Anleger haben nun zwei Möglichkeiten: Sie können entweder individuell gegen EY Klage erheben. Diese Klage würde dann ausgesetzt und quasi unter das Dach des Musterverfahrens gezogen. Oder sie melden sich direkt zum Musterverfahren an. Dies ist allerdings erst möglich, wenn der Musterkläger benannt ist.

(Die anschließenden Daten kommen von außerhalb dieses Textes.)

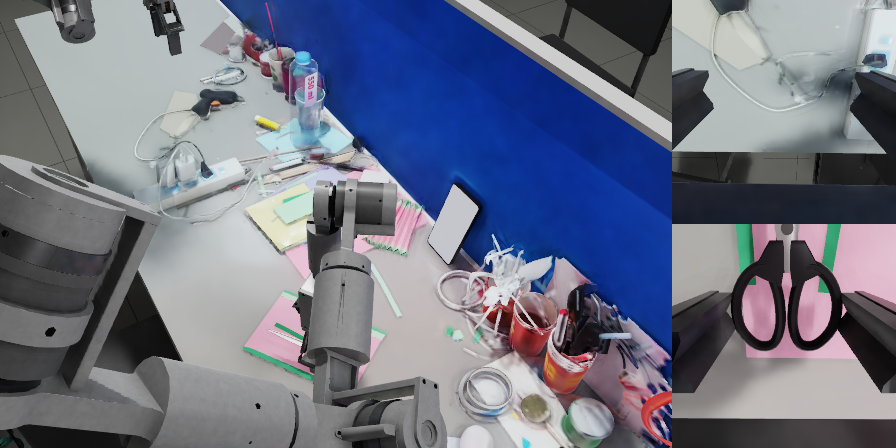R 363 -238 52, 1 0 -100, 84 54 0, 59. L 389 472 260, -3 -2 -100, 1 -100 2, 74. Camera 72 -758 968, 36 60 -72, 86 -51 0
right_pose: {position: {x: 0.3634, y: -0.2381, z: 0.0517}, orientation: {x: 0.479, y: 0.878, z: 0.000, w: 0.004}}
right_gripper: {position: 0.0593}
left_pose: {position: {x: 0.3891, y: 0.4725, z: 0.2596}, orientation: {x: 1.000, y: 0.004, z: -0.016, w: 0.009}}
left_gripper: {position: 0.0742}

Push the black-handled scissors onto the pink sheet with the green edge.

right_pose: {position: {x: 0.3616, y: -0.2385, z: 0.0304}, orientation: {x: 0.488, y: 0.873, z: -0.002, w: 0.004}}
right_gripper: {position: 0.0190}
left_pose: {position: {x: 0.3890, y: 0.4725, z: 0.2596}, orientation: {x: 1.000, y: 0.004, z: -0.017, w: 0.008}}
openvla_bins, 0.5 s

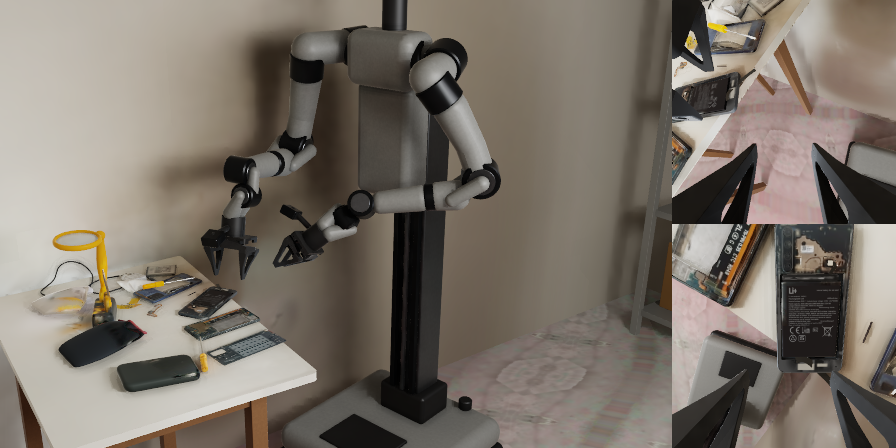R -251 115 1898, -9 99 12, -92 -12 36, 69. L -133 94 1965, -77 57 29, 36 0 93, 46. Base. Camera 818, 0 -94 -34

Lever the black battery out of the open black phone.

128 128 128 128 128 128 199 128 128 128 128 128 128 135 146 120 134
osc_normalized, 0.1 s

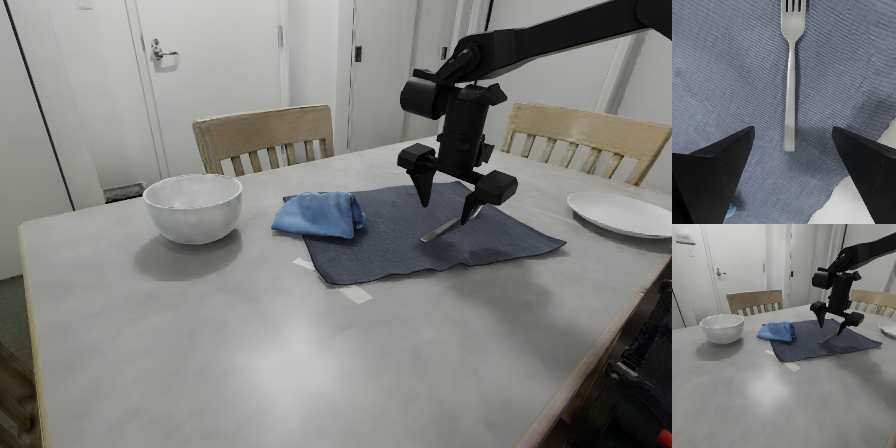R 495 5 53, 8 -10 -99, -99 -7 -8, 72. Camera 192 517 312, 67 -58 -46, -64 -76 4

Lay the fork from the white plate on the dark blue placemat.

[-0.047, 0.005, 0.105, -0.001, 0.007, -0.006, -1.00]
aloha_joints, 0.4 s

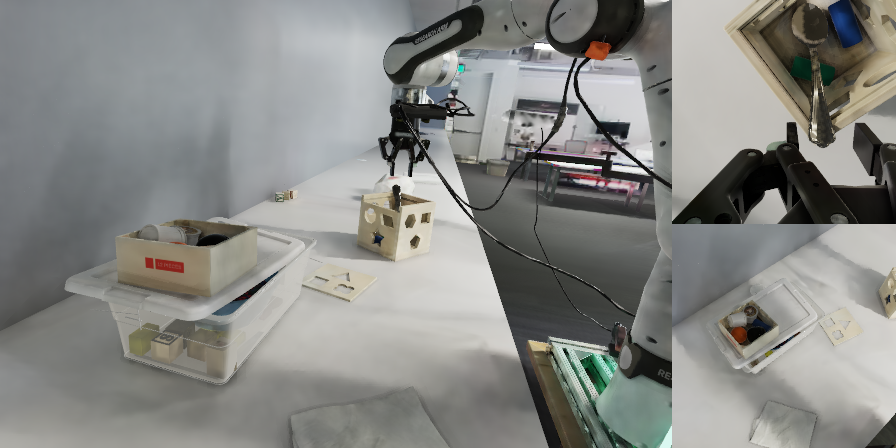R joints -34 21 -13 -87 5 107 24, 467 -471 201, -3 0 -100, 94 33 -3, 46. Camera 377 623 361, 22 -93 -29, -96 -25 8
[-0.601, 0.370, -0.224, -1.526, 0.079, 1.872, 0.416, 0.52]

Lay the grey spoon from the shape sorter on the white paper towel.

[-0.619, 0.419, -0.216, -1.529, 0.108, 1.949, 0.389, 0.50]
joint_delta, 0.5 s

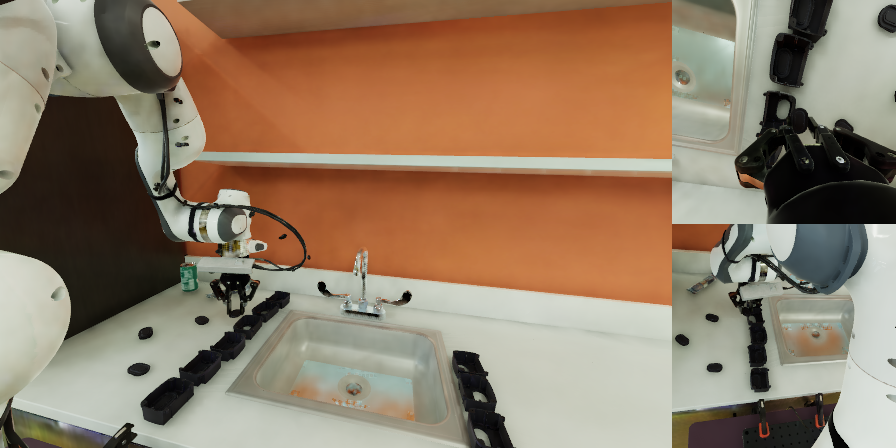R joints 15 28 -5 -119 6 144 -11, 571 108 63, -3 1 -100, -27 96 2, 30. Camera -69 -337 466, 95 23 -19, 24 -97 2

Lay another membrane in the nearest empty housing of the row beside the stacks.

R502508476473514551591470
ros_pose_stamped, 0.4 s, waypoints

Welches Vorgehen im Einzelfall anzuraten ist und welche Kosten damit verbunden sind, sagen Ihnen die erfahrenen Anwälte der IG Widerruf im Rahmen einer kostenlosen Prüfung. Besonders interessant für alle, die nach den Verlusten mit ihren Wirecard-Papieren weitere Kosten vermeiden wollen, ist eine dritte Variante: Wir haben bei der Interessengemeinschaft Widerruf eine Prozessfinanzierung ins Leben gerufen, mit der sich Wirecard-Anleger ohne vorheriges Kostenrisiko an einer Schadensersatzklage gegen EY beteiligen können.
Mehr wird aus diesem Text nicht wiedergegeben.